Érase una vez un hada que se hallaba observando desde hacía tiempo a un niño. Lo había atraído hacia él su corazón noble y limpio y a ella le agradaba adentrarse en sus emociones y sentir su silencio interior. Era un niño tranquilo y sensible que vivía en una granja en el bosque y desde pequeño había aprendido a amarlo y a respetarlo.
Conocía el lenguaje de los animales y le encantaba jugar con la brisa. En el bosque siempre había encontrado a un amigo invisible que se hallaba presente en el borboteo del agua, en el movimiento de los animales y en suave el balanceo de las ramas de los árboles con el viento en otoño.
El hada quería que su vida mejorara por lo que le envió con su aliento de luz la prosperidad suficiente para que el niño y su familia pudieran mudarse a una mansión en una población cercana a la ciudad.

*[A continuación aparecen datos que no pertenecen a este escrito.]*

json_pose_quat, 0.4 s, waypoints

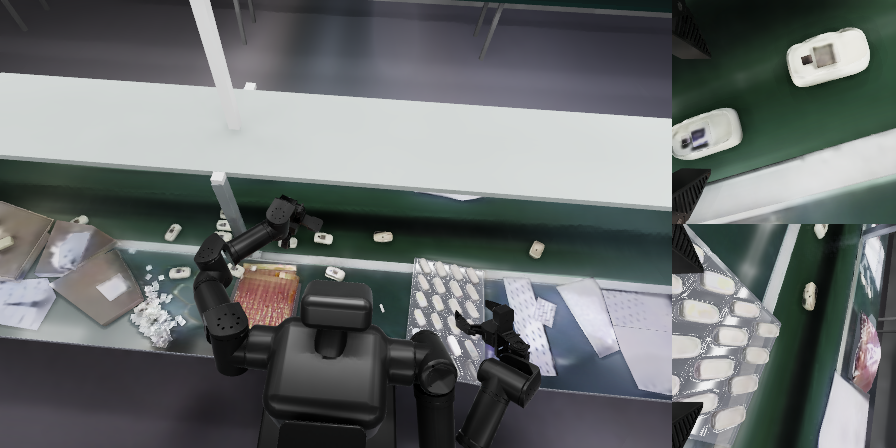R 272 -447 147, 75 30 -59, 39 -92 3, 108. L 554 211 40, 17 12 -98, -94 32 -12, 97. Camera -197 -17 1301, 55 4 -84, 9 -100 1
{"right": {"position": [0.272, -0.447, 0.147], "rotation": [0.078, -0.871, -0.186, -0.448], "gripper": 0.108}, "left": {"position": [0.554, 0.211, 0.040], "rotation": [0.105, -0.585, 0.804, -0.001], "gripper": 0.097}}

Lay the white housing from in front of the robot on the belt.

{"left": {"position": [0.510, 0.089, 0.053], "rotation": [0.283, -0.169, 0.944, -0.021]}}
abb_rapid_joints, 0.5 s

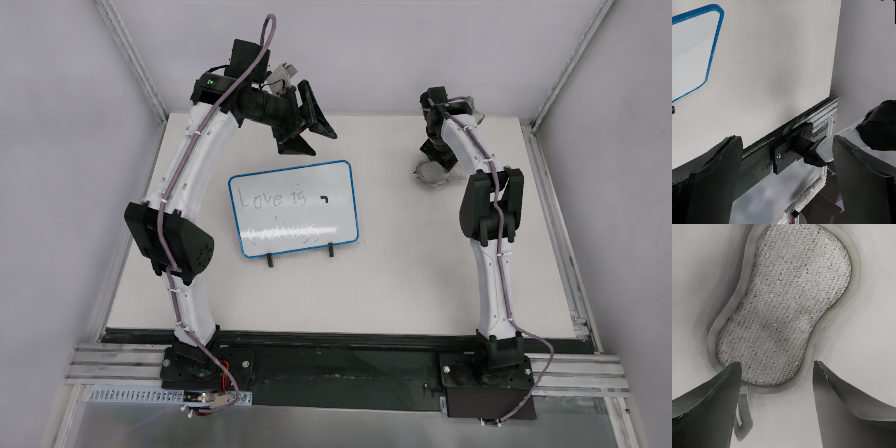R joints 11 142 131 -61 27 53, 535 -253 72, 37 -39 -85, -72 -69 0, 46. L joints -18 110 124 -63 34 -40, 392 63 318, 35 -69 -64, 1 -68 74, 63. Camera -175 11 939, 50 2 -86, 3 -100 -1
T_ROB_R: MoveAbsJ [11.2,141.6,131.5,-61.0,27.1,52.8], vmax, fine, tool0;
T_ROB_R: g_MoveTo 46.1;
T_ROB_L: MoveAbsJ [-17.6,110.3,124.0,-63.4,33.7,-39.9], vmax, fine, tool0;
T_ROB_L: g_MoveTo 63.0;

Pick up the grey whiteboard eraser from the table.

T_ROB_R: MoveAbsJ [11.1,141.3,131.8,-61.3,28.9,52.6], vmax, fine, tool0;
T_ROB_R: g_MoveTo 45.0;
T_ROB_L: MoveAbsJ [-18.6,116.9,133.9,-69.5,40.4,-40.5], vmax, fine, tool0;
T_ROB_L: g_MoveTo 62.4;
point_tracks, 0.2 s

La familia fue feliz por ello pero el niño echaba de menos la intimidad de las praderas, las luces de las luciérnagas en las noches de verano, el canto de los grillos que retaba al silencio nocturno y la brisa juguetona que se colaba entre las vigas del granero de su antigua granja junto a los rayos del sol.
El niño sentía melancolía por la espontaneidad de los animalitos y el vuelo grácil de la alondra o la majestuosidad de las alas de las águilas, esos señores que reinaban en el cielo de las alturas y que vigilaban las cumbres nevadas. A veces, el niño soñaba con que esas enormes alas lo abrazaran. Él consideraba a las águilas como los vigías del cielo y sabía que algún día sus alas protegerían al mundo.
Al niño su mamá le leía cada día cuentos de hadas. Las hadas velaban por los animales y las plantas del bosque. El niño se imaginaba en secreto siendo invisible como ellas y mirando a los demás con una mente neutral libre de juicios y de cargas. Esa ligereza le hacía elevarse por encima de sus pensamientos.
Un día el hada consiguió ver la luz del corazón del niño y se dio cuenta que con la nueva situación, el niño había dejado de ser tan feliz como cuando lo era en el bosque, cerca de los árboles, de los lagos, de la caricia del aire, de la frescura de las gotas de rocío y de la belleza del amanecer. Así que el hada propició que un día el niño, ahora ya adolescente, se acercara al bosque y se percatara de que la granja de su infancia estaba en venta. No se lo pensó dos veces y convenció a sus padres para que la adquirieran. Fue restaurada y desde entonces él sigue contemplando las estrellas desde el techo abovedado de su alcoba y dándole las gracias a su hada por el retorno a su adorado hogar.